Oulipo
Time Limit: 1000MS Memory Limit: 65536K
Description
The French author Georges Perec (1936–1982) once wrote a book, La disparition, without the letter ‘e’. He was a member of the Oulipo group. A quote from the book:
Tout avait Pair normal, mais tout s’affirmait faux. Tout avait Fair normal, d’abord, puis surgissait l’inhumain, l’affolant. Il aurait voulu savoir où s’articulait l’association qui l’unissait au roman : stir son tapis, assaillant à tout instant son imagination, l’intuition d’un tabou, la vision d’un mal obscur, d’un quoi vacant, d’un non-dit : la vision, l’avision d’un oubli commandant tout, où s’abolissait la raison : tout avait l’air normal mais…
Perec would probably have scored high (or rather, low) in the following contest. People are asked to write a perhaps even meaningful text on some subject with as few occurrences of a given “word” as possible. Our task is to provide the jury with a program that counts these occurrences, in order to obtain a ranking of the competitors. These competitors often write very long texts with nonsense meaning; a sequence of 500,000 consecutive ‘T’s is not unusual. And they never use spaces.
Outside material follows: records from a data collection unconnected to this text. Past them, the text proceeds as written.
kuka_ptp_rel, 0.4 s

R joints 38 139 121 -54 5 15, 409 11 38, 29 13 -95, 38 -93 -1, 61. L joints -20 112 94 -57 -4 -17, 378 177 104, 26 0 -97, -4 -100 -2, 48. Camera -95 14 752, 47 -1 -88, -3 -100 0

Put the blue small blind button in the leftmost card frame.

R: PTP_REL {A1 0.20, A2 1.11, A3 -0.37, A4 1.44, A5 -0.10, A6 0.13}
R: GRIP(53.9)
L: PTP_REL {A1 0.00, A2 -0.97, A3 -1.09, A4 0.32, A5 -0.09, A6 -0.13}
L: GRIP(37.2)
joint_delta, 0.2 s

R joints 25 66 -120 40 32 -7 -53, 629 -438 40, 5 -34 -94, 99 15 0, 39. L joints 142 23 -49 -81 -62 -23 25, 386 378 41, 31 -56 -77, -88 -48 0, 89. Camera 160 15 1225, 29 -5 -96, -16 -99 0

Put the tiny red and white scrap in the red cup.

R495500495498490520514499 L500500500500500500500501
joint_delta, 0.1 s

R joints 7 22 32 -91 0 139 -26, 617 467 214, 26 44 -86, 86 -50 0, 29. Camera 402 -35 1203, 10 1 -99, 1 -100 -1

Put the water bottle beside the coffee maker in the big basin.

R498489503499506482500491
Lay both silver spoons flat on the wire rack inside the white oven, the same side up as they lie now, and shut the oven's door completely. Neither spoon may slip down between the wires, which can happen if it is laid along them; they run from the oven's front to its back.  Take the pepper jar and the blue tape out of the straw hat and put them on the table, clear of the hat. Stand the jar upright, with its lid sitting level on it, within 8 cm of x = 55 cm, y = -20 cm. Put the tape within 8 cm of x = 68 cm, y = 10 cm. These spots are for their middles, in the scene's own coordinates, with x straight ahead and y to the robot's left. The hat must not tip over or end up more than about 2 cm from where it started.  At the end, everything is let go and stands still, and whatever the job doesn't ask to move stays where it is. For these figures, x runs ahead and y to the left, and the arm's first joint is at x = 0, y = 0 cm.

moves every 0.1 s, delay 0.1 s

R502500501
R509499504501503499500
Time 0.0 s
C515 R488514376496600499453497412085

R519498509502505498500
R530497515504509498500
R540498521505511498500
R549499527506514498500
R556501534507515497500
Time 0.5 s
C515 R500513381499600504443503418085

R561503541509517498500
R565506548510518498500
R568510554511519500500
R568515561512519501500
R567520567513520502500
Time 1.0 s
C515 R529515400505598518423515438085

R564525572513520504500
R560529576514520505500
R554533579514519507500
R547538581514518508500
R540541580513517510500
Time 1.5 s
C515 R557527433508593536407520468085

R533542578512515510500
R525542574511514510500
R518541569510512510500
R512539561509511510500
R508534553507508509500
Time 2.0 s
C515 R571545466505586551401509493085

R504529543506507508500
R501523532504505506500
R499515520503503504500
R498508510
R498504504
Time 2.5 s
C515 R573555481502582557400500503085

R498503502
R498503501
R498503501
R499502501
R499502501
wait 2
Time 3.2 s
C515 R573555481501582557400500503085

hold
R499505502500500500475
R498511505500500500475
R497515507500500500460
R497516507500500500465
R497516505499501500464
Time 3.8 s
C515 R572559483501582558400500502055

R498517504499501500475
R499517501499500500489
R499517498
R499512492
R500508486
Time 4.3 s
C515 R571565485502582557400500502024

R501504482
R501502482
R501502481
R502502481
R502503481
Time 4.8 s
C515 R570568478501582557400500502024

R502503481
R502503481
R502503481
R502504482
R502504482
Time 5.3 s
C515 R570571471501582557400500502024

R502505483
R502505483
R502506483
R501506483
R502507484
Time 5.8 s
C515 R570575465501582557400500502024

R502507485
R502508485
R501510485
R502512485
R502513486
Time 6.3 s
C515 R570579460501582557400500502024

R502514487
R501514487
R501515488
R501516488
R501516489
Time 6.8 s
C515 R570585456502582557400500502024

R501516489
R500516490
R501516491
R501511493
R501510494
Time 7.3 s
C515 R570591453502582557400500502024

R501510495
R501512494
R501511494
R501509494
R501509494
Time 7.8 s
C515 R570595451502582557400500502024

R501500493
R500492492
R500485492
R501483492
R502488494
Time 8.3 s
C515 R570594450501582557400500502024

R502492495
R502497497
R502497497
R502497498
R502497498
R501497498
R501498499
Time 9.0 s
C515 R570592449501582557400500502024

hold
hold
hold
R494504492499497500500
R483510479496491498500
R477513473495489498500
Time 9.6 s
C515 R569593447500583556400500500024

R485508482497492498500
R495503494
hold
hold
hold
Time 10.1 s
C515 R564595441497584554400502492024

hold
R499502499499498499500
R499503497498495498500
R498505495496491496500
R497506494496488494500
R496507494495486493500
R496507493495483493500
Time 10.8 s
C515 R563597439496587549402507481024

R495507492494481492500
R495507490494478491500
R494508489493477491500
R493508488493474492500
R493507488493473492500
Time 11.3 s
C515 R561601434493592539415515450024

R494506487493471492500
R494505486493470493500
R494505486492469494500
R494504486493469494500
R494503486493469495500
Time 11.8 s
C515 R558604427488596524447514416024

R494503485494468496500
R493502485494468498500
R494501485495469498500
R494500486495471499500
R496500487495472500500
So we want to quickly find out how often a word, i.e., a given string, occurs in a text. More formally: given the alphabet {‘A’, ‘B’, ‘C’, …, ‘Z’} and two finite strings over that alphabet, a word W and a text T, count the number of occurrences of W in T. All the consecutive characters of W must exactly match consecutive characters of T. Occurrences may overlap.
Input
The first line of the input file contains a single number: the number of test cases to follow. Each test case has the following format:
One line with the word W, a string over {‘A’, ‘B’, ‘C’, …, ‘Z’}, with 1 ≤ |W| ≤ 10,000 (here |W| denotes the length of the string W).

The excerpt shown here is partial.